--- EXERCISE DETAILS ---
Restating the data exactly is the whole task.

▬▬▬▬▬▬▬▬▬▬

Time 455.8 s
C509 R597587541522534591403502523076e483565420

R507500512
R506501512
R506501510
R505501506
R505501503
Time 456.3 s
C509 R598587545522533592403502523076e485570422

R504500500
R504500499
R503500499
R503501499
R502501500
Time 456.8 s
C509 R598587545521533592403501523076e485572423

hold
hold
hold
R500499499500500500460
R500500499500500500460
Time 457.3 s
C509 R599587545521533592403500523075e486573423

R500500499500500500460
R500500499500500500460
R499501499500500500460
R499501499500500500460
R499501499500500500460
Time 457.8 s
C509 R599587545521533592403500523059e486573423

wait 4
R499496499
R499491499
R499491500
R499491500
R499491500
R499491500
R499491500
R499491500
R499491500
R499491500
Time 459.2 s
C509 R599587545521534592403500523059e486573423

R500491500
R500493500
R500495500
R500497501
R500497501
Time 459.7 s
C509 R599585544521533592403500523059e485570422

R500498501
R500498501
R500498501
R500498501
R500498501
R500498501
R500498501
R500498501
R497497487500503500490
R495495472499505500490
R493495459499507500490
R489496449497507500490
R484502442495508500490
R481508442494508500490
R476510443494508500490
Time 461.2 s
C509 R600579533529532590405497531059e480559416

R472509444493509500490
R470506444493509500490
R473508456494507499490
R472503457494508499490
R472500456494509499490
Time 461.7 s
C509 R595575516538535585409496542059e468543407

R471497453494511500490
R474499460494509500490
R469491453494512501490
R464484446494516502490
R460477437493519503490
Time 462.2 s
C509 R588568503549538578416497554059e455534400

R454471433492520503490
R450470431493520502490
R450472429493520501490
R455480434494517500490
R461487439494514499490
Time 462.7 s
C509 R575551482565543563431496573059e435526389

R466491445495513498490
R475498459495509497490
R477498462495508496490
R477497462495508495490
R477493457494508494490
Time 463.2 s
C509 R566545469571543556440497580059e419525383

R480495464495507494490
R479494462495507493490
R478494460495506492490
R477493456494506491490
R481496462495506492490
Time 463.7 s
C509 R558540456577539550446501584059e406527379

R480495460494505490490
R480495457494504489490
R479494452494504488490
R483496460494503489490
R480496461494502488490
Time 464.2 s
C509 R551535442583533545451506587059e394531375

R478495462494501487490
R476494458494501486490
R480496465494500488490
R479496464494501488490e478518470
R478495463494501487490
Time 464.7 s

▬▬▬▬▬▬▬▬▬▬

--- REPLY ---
Time 455.8 s
C509 R597587541522534591403502523076e483565420

R507500512
R506501512
R506501510
R505501506
R505501503
Time 456.3 s
C509 R598587545522533592403502523076e485570422

R504500500
R504500499
R503500499
R503501499
R502501500
Time 456.8 s
C509 R598587545521533592403501523076e485572423

hold
hold
hold
R500499499500500500460
R500500499500500500460
Time 457.3 s
C509 R599587545521533592403500523075e486573423

R500500499500500500460
R500500499500500500460
R499501499500500500460
R499501499500500500460
R499501499500500500460
Time 457.8 s
C509 R599587545521533592403500523059e486573423

wait 4
R499496499
R499491499
R499491500
R499491500
R499491500
R499491500
R499491500
R499491500
R499491500
R499491500
Time 459.2 s
C509 R599587545521534592403500523059e486573423

R500491500
R500493500
R500495500
R500497501
R500497501
Time 459.7 s
C509 R599585544521533592403500523059e485570422

R500498501
R500498501
R500498501
R500498501
R500498501
R500498501
R500498501
R500498501
R497497487500503500490
R495495472499505500490
R493495459499507500490
R489496449497507500490
R484502442495508500490
R481508442494508500490
R476510443494508500490
Time 461.2 s
C509 R600579533529532590405497531059e480559416

R472509444493509500490
R470506444493509500490
R473508456494507499490
R472503457494508499490
R472500456494509499490
Time 461.7 s
C509 R595575516538535585409496542059e468543407

R471497453494511500490
R474499460494509500490
R469491453494512501490
R464484446494516502490
R460477437493519503490
Time 462.2 s
C509 R588568503549538578416497554059e455534400

R454471433492520503490
R450470431493520502490
R450472429493520501490
R455480434494517500490
R461487439494514499490
Time 462.7 s
C509 R575551482565543563431496573059e435526389

R466491445495513498490
R475498459495509497490
R477498462495508496490
R477497462495508495490
R477493457494508494490
Time 463.2 s
C509 R566545469571543556440497580059e419525383

R480495464495507494490
R479494462495507493490
R478494460495506492490
R477493456494506491490
R481496462495506492490
Time 463.7 s
C509 R558540456577539550446501584059e406527379

R480495460494505490490
R480495457494504489490
R479494452494504488490
R483496460494503489490
R480496461494502488490
Time 464.2 s
C509 R551535442583533545451506587059e394531375

R478495462494501487490
R476494458494501486490
R480496465494500488490
R479496464494501488490e478518470
R478495463494501487490
Time 464.7 s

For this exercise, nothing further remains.